I nodded. “I want him to sit next to me.”

“Okay, sounds good, honey.” Mom stood up and started bringing the dishes of food to the table.

I spent a lot of time with Indian Joe, and I desperately wanted for him to be real. Mom’s acceptance of him joining us for dinner made me believe that perhaps he was.

After we’d said our prayers, I put a piece of Shake ‘n’ Bake chicken on his plate and some iceberg lettuce salad. He smiled at me and said, “Thank you.” While the rest of the family chattered around the table, Indian Joe and I sat there quietly and I helped him eat his dinner.

Though Indian Joe left my life a few months after that, his presence had been real and made an impact. A scorning word or a sarcastic attack from anyone in my family about his existence could have quickly killed him off, but their acceptance of him gave that relationship strength and allowed me to keep him with me until I’d made it through that particular developmental stage.
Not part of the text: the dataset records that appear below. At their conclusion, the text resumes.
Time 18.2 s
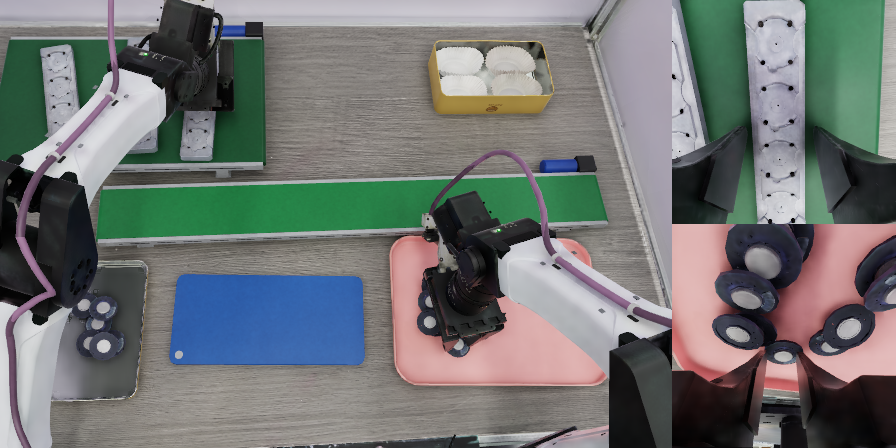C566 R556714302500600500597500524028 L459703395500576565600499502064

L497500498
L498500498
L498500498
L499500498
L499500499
I realized that I did know how to sit with my unseen companion, sadness. I was finally ready to have my new family welcome another member.
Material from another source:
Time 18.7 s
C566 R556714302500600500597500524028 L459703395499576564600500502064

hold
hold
“What do you think, Colleen? Can you invite sadness to the table?”

“Yes. I can.”

Lynn had given me permission to just be sad. Sad was normal. And I needed normalcy—true normalcy, more than anything. I’d been striving for it for years. That night at dinner I felt a little silly, but I went ahead and added another place setting to the table, just as I had as a little girl. Luke was oblivious. Mark cocked his eyebrow and asked, “Is someone coming for dinner?”
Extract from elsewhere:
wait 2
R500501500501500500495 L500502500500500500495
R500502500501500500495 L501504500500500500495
“I know this is a little ‘out there,’ but I set a place at the table for my sadness. I’m inviting sadness into my life without apology or shame, and this is my way of being intentional about that.”

“Well, okay, then. Welcome, sadness!” Mark said and gave me a quick peck on the cheek as we brought the food to the table. I suspected he was as grateful for the chance to blatantly acknowledge my grief as I was.

I wasn’t born a good mother, I was becoming one. As Luke grew, so did I. Though I’d tried to pass as normal since the accident, I had always focused on appearing to be normal on the physical level. I was learning that normalcy wasn’t experienced on the outside as much as it was an internal experience. So, as Luke learned how to swing from the bars at the playground, I brought normalcy to his childlike moments by not catastrophizing his every move. As I was teaching Luke the safe limits of crossing the street, I was learning to accept my own limits; I couldn’t protect him from everything. As I wiped his tears of sadness over his small losses, I vowed to never “shush” him, to never give him the message that his sadness was a burden for me. And I learned how to mother him from love and not from fear, because I was also learning how to mother the part of me that was still lying on the freeway.

We were both learning how to be normal human beings.